Когда дверь закрылась, в створку через всю комнату полетела подушка.
– И вот с ним в Ямищи ехать! Я думал, нет наглей наших выскирегских мезонек, но этот!..
Улеш помалкивал, уставившись на доску для читимача. Он никогда не перечил Злату и вообще редко открывал рот. Он был на год моложе, а в волосах – полно седины. Злат перевёл дух:
– Твой ход…
Они довершали третий круг игры, когда снаружи донёсся звук, настороживший обоих. Негромкий, трепетный вздох, протяжный, бесконечно печальный…
– Мартхе говорил, башня воет, – прошептал Злат. – Наклонная. Когда с Кияна буря идёт.
Друзья прислушались. Зов повторился, долгий, тоскливый… вдруг взмыл, заворковал, зажурчал древней и простой колыбельной, известной множеству поколений андархов:
Внизу живота разбежались нити жутковатого холода. Злат быстро оглянулся на ближника. Улеш, белый как тесто, зажимал пальцами уши. Злат бессильно обнял друга.

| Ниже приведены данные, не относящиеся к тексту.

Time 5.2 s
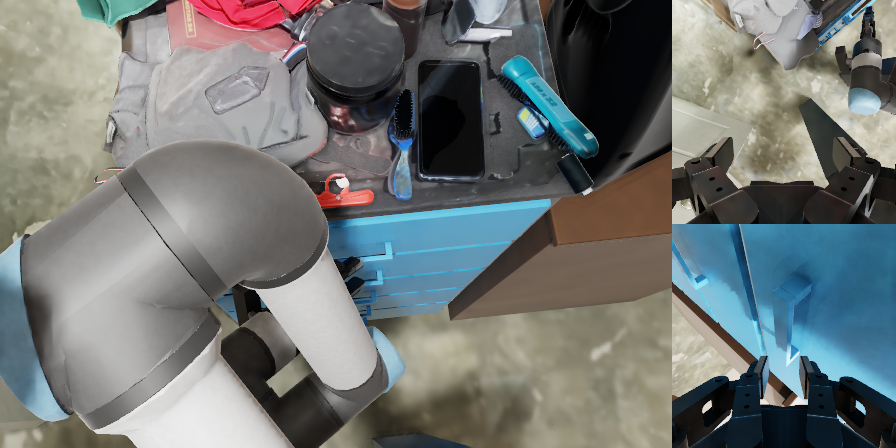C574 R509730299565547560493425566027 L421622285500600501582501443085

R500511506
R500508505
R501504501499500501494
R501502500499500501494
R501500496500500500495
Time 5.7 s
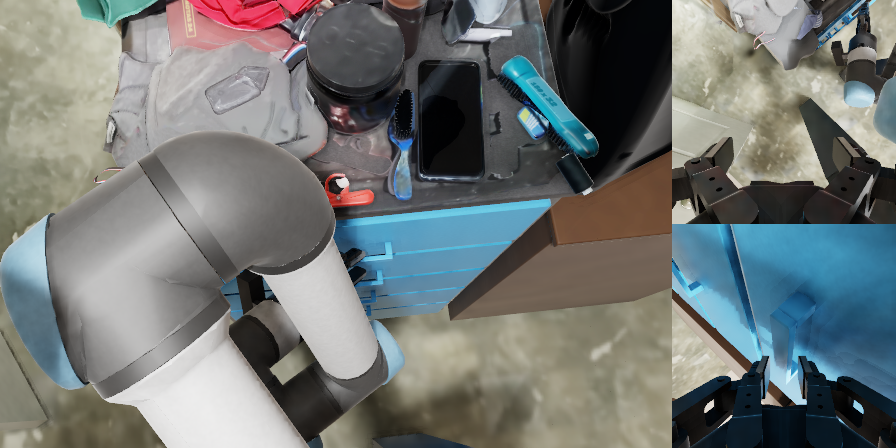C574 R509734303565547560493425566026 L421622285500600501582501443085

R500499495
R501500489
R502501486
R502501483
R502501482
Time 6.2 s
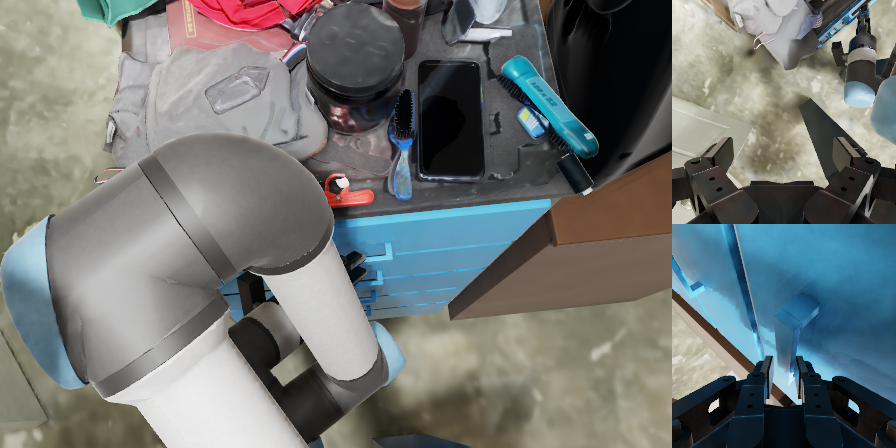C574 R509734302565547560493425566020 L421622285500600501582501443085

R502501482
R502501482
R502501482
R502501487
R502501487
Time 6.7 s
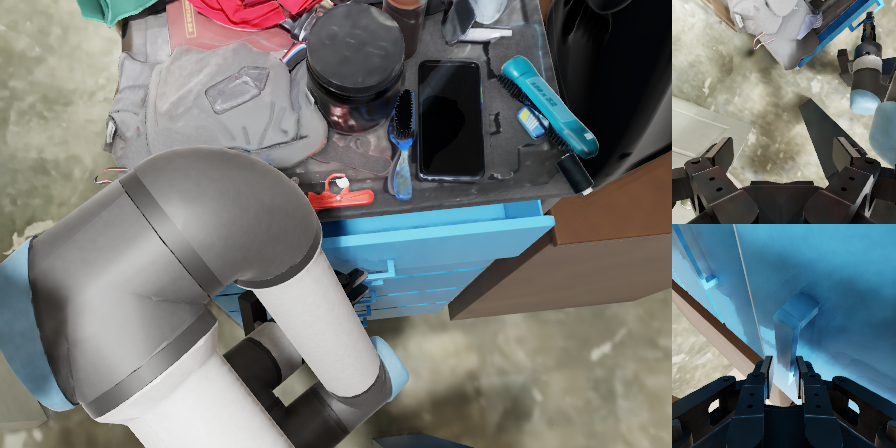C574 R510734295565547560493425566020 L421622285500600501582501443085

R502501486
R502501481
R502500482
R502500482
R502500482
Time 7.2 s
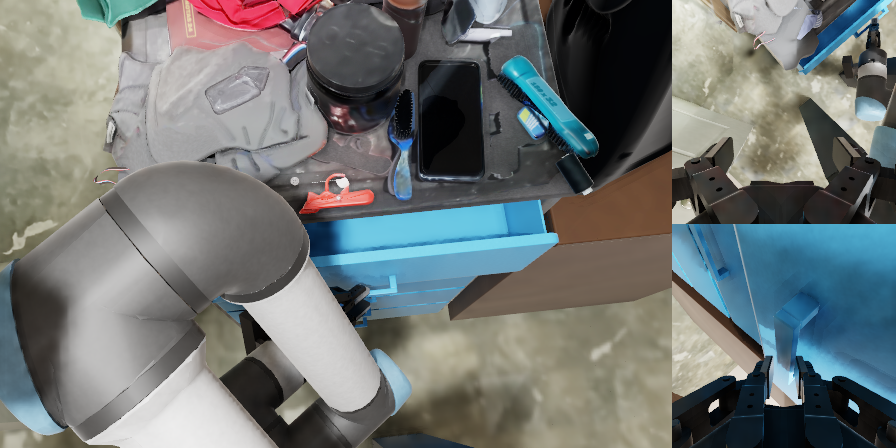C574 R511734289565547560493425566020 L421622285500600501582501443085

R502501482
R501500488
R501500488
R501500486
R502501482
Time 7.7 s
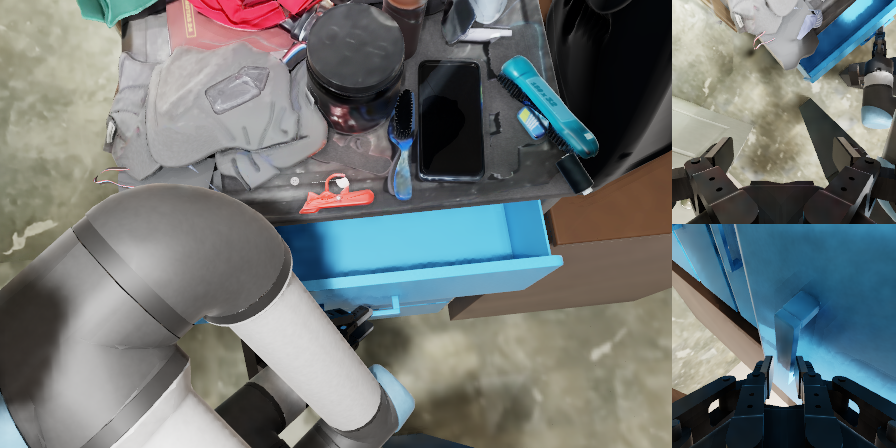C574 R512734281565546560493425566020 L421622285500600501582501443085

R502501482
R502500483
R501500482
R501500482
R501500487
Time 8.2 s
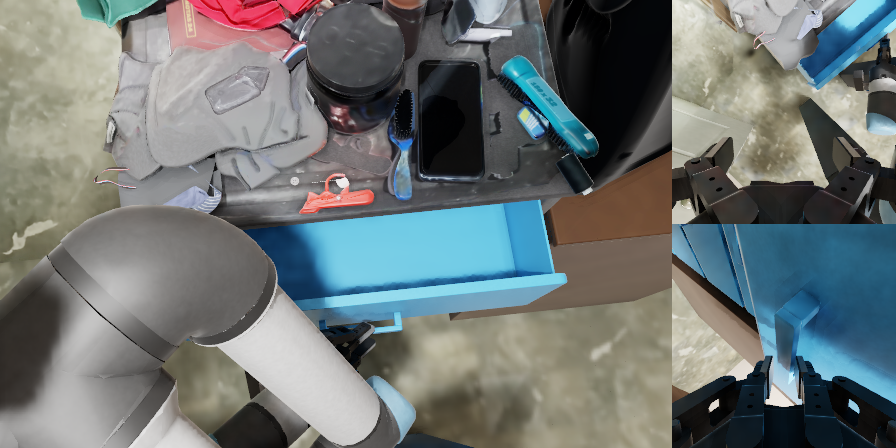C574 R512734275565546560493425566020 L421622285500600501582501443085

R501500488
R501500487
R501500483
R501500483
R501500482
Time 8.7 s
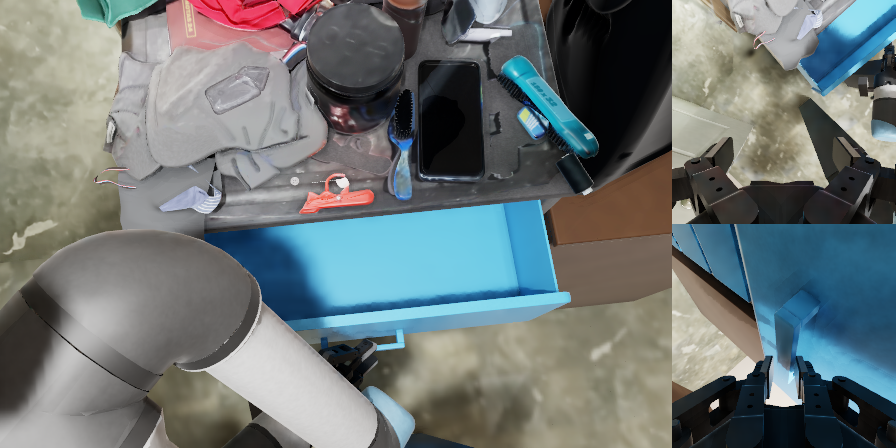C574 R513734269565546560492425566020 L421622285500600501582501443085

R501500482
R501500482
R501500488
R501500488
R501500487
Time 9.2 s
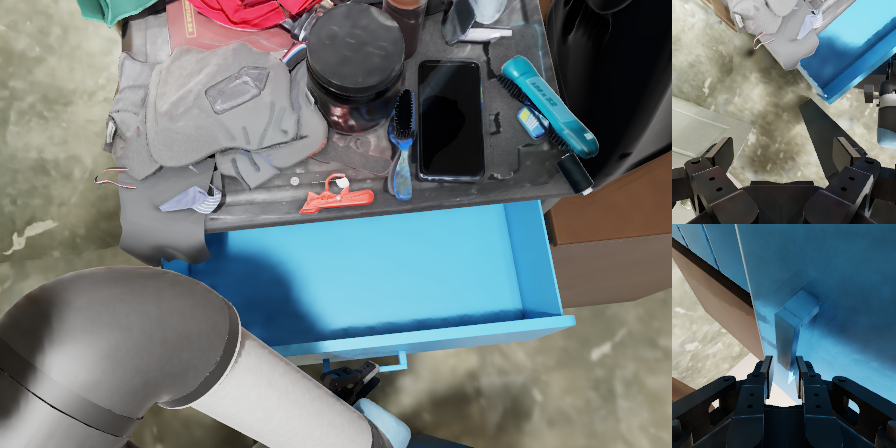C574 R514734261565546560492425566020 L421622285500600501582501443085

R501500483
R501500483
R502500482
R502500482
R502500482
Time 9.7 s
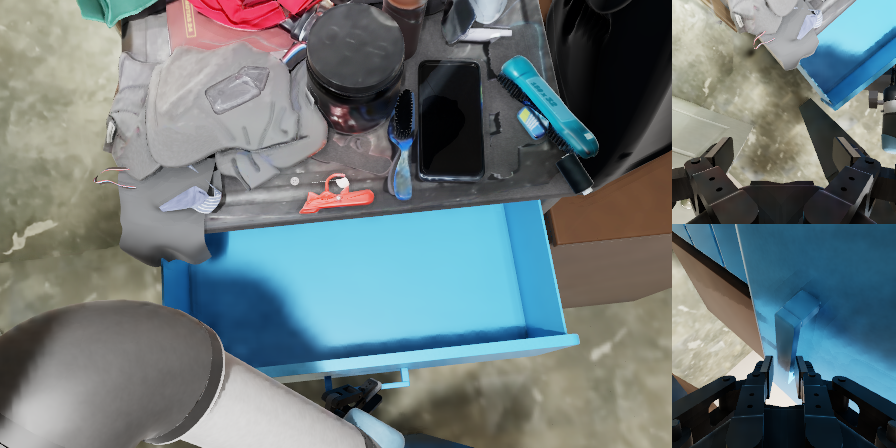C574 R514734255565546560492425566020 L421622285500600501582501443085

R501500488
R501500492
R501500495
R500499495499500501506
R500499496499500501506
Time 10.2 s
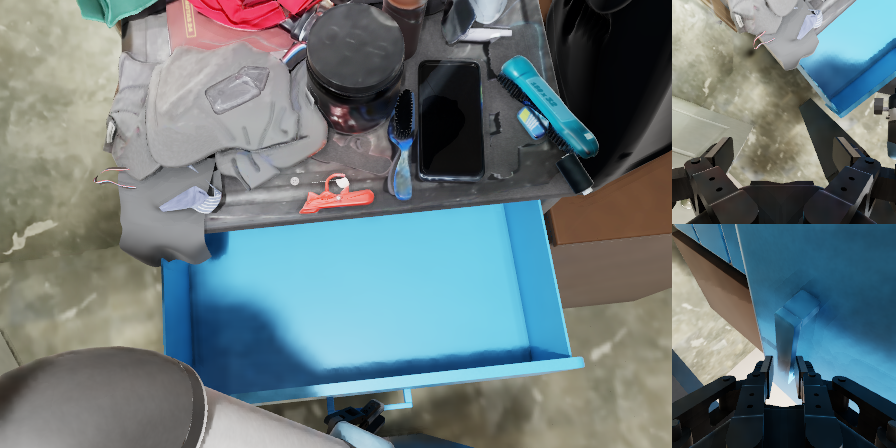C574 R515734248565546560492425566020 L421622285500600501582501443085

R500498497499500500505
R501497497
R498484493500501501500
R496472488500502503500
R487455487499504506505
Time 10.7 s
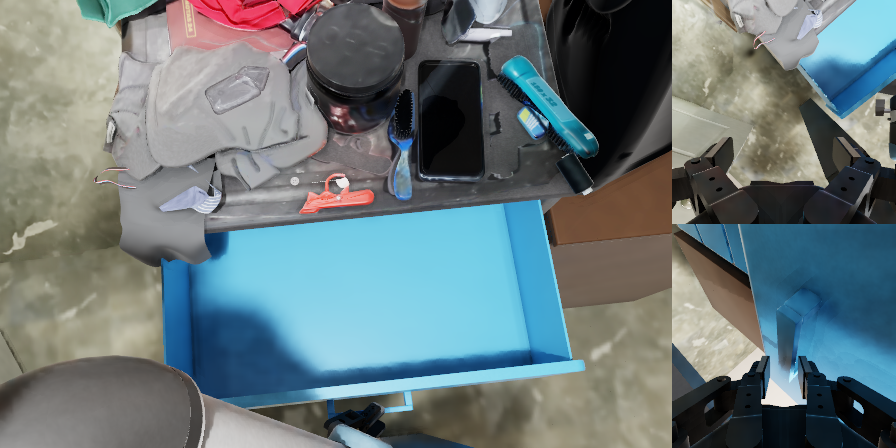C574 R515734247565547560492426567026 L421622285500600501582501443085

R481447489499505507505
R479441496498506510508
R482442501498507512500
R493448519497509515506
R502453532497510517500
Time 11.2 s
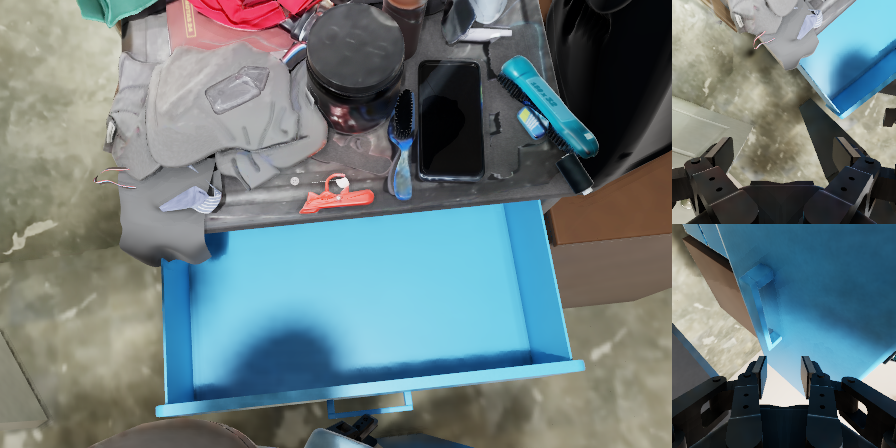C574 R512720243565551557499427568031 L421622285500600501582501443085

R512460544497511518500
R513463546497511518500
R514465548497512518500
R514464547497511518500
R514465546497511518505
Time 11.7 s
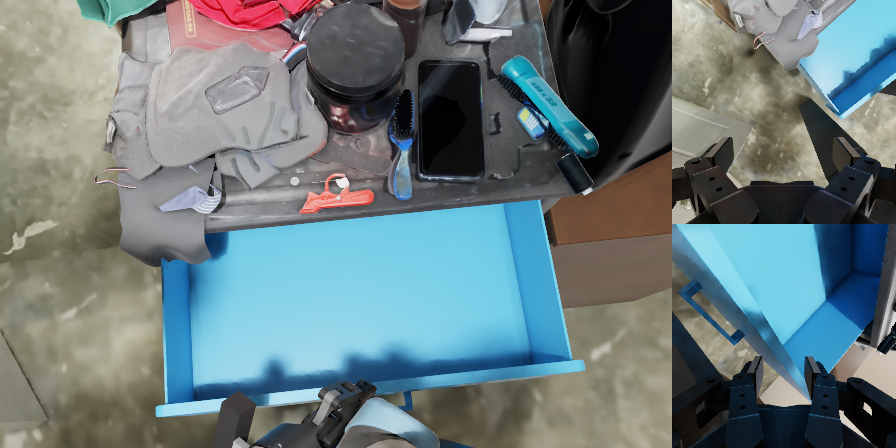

Заново ощутил себя щепкой в ручье, уносимой велением обстоятельств, волей гораздо более сильных людей… птахой с крылышками, укороченными от рождения. А он было разлетелся…
В нескольких верстах от крепости, на вольной поляне, у мораничей был устроен боевой городок. Чтобы крепить руку и глаз, разрубая снежных болванов. А промахнувшись мимо цели стрелой, не клеить новую взамен разбитой о камни.
– Ты первый из праведных потомков, кто приехал самолично взглянуть, как мы здесь славим Владычицу, – сказал Ветер.
«Я не царевич и не смею посягать на родство, – ещё при начале знакомства уведомил его Злат. – Ты слишком великодушен…» Ветер посмеялся. И продолжал вести себя так, будто в гости пожаловал сам Гайдияр. Восемнадцать лет домашнего ига дёргали за язык, но Злат не давал ему воли. Что однажды сказано, не поновляй, упреждал Мартхе. Ум клинок, память щит: а его щита никто не пронял…
– Слишком многие довольствуются сказками о страшном котле, где злые похитчики детей варят, – продолжал Ветер.